Tuesday, May 29, 2018

a social experiment

It might surprise some that the Clear Spring School wood shop is such a social experience. The students praise each other. They share. They compete. They inspire each other. They collaborate. And while early day manual arts classes had students assigned to individual benches, that would not work well at the Clear Spring School. My first grade students like to sit very close to each other and work together, their ideas blending into a single form.

I ran across an interesting title and description for a lecture in Norway, by Nora Sternfeld entitled: "Give her the tools, she will know what to do with them!” Sternfeld offers the following:
Some Thoughts about Learning Together
How can we learn something that doesn't exist yet? On the one hand this sounds paradoxical. But isn't it on the other hand exactly what radical education is all about? Learning as a political and emancipatory practice has always been understood as a process towards another possibility: as a way to understand the social relations in order to change them; to understand them as they might only be understandable in another world. And maybe by doing so this one might change… As this process of self-transformation is a collective practice we can only learn it together.
If anyone wants to know what goes on in the CSS woodshop, it is surely a process of social and political transformation.

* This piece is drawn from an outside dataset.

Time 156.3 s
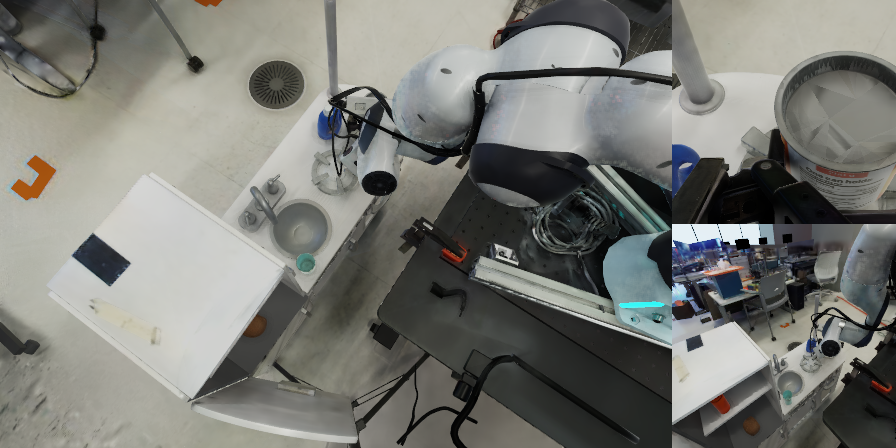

On Saturday Larry Copas showed me a new tool to use at the lathe, and as Nora suggests a single tool can open doors of possibility. Some of my students had been wanting to make blow guns to shoot darts, and the gun drill on the lathe would be the perfect tool for that, allowing us to use the lathe to drill perfect straight holes from one end of a piece of wood to the other.

I spent much of the say yesterday, writing about tools and safety, and the safe introduction of tools in school, according to the principles of Educational Sloyd. I hope these chapters and sidebars will become the basis for a reintroduction of wood working in schools, not just to push us back in the direction of being a manufacturing nation, but to restore a process of social, personal and collaborative transformation, available to all students. The theory of Educational Sloyd can be applied as a guide to all learning endeavors.

I have been reviewing Scott Bultman's 75 minute long pitch video on Kindergarten and captured a screen image from it to share with you. It is one of many shots taken in the CSS wood shop of my students at work. The pitch video is intended to bring investors and collaborators on board with the project.

Make, fix, create, and insist that others be permitted to learn likewise.